The judgment is reversed and the cause remanded to the Court of Appeals for further proceedings in conformity with this opinion.
Reversed.
[1] "That any seaman who shall suffer personal injury in the course of his employment may, at his election, maintain an action for damages at law, with the right of trial by jury, and in such action all statutes of the United States modifying or extending the common-law right or remedy in cases of personal injury to railway employees shall apply; and in case of the death of any seaman as a result of any such personal injury the personal representative of such seaman may maintain an action for damages at law with the right of trial by jury, and in such action all statutes of the United States conferring or regulating the right of action for death in the case of railway employees shall be applicable."

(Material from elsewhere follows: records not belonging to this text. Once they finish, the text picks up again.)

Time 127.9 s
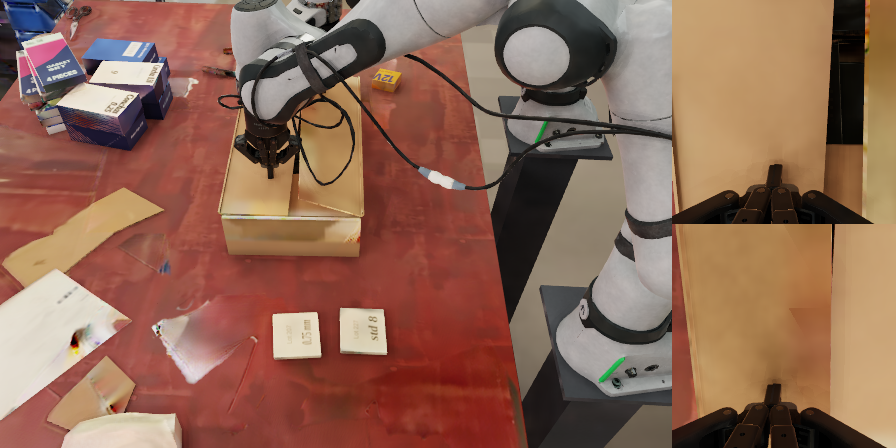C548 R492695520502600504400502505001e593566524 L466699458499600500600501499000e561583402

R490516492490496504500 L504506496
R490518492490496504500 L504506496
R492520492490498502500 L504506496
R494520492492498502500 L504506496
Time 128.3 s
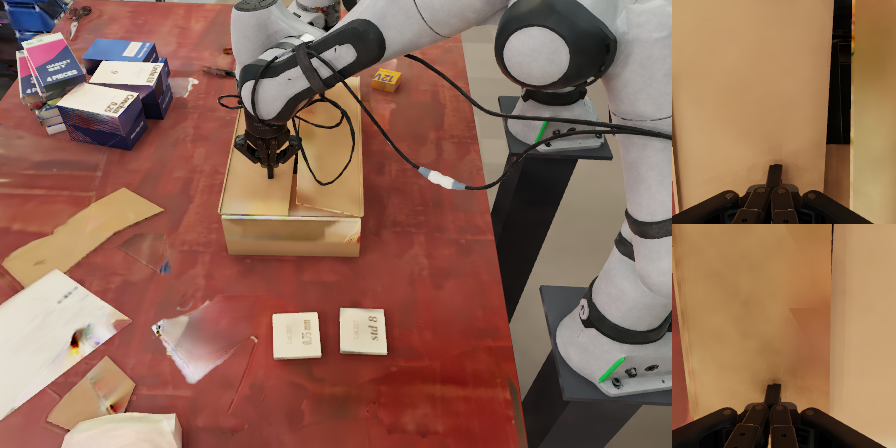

Compare the act of March 30, 1920, c. 111, § 1, 41 Stat. 537, 46 U.S. Code, § 761, "Death on the High Seas by Wrongful Act," which extends to persons other than seamen, but is limited to suits in admiralty.
[2] The authorities are brought together and carefully discriminated by Prof. Francis H. Bohlen, in an article "Moral Duty to Aid Others as Basis of Tort Liability," in 56 University of Penn. L. Rev. 217, 316, reprinted in his "Studies in the Law of Torts," pp. 290, 315.
[3] Compare again the authorities collected by Bohlen in his "Studies in the Law of Torts," p. 312.